Understanding AI —
a plain-language guide
No jargon, no hype. This guide breaks down how artificial intelligence actually works, so you can use Worx-AI with confidence and make sense of what's happening behind the scenes.
In This Article you will find:
What is AI? | How AI Learns | Key Concepts | Prompts | Tokens | What AI can do and can't do
What is artificial intelligence?
Artificial intelligence refers to computer systems that perform tasks that typically require human reasoning — things like understanding language, recognizing patterns, making predictions, or generating text and images.
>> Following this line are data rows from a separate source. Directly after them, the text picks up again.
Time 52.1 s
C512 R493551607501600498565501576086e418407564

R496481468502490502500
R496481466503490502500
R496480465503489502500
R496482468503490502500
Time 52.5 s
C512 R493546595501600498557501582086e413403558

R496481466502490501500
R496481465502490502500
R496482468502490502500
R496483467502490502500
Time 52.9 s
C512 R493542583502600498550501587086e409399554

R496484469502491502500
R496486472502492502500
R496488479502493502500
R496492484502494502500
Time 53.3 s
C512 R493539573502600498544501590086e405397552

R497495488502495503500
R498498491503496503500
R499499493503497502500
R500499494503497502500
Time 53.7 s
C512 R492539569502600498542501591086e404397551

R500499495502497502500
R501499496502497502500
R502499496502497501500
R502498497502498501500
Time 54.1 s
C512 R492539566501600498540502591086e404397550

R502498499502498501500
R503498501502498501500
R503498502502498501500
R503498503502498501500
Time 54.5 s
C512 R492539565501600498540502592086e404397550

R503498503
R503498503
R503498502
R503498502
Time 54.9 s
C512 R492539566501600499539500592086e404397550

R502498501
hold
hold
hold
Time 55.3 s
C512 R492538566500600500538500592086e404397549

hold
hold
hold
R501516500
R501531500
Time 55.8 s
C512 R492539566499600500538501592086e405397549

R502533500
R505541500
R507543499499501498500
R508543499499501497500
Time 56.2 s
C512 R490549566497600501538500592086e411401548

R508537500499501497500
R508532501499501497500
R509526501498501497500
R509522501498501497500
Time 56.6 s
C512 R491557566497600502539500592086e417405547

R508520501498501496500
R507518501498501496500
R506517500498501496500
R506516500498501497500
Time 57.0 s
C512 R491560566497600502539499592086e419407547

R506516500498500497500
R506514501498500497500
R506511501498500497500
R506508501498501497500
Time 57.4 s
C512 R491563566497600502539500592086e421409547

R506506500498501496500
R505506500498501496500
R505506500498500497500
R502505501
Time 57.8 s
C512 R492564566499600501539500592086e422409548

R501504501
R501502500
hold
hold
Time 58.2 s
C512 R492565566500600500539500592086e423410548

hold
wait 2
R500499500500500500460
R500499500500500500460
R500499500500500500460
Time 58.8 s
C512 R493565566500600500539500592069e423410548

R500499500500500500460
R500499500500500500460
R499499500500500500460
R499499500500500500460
Unlike traditional software, which follows a fixed set of rules written by developers, AI systems learn from examples. Instead of being told exactly what to do in every situation, they are exposed to large amounts of data and adjust their internal logic until they get good at a task.
How It Works?
Key Concepts
LLM (Large Language Model)
is a type of AI trained on vast amounts of text. It learns the statistical patterns of language — which words tend to follow which — and uses this to generate coherent, contextually relevant text. GPT-4, Claude, and Gemini are all LLMs. The "large" refers to the enormous number of parameters (sometimes hundreds of billions) inside the model, which is what gives it its broad capabilities.
AI model
is the finished result of the training process — a mathematical structure (technically a neural network) that takes an input and produces an output. Think of it like a very sophisticated function: you give it a question, it gives you an answer. The model doesn't "know" anything in the human sense; it calculates the most probable response based on patterns learned during training.
Context Window
is how much text the AI can "see" at one time — it's like short-term memory. If a conversation is too long, the AI may lose access to things said at the beginning. For Worx-AI, the context includes your question, any data passed in, and the conversation history. Context windows are measured in tokens and vary by model.
Inference
is what happens when the trained model is actually used — when it reads your question and generates a response. During inference, the model's weights are fixed (it's not learning or updating). It simply processes the input token by token and predicts what should come next, very quickly. Every time Worx-AI answers your question, that's inference happening.
Temperature
is a setting that controls how deterministic or creative the AI's responses are. A low temperature (close to 0) makes the AI stick to its most probable answer — useful for factual, analytical tasks like reading your OEE data. A high temperature makes it more varied and creative, useful for brainstorming. Worx-AI is configured with a low temperature to ensure its analysis is grounded and consistent.
Embeddings
are how AI converts words and phrases into numbers (vectors) so it can understand relationships between concepts. Words that are semantically similar end up with similar numerical values. This is why the AI understands that "downtime" and "unplanned stop" refer to similar things, even if the exact words are different. Embeddings are the foundation of how AI searches for meaning, not just keywords.
Retrieval-augmented generation (RAG)
Retrieval-augmented generation (RAG) is a technique where an AI system first retrieves relevant information
from a database or set of documents, then uses that information to generate a response.
Hallucinations
Hallucinations happen when AI generates content that sounds confident and plausible, but is factually wrong or completely made up.
Prompts — how you talk to AI
A prompt is any instruction or question you give to an AI model. It's the input that triggers a response. But not all prompts are equal — the way you phrase your request has a large impact on the quality of the answer you get.
A well-structured prompt typically includes four elements: Context, Role, Task, Format.
The more relevant context you provide, the more targeted and useful the AI's response will be. Vague prompts produce generic answers. Specific prompts produce specific, actionable insights.
Tokens — the unit of AI text
AI models don't read text the way humans do, word by word. Instead, they break text into tokens — small chunks that might be a word, part of a word, or even a punctuation mark. Tokenization is how the model processes language mathematically.
Why does this matter? Because AI models have a token limit — both for input and output. Longer conversations and larger data payloads consume more tokens. This is why very long documents sometimes need to be summarized before being passed to a model.
As a rough guide: 100 tokens ≈ 75 words in English.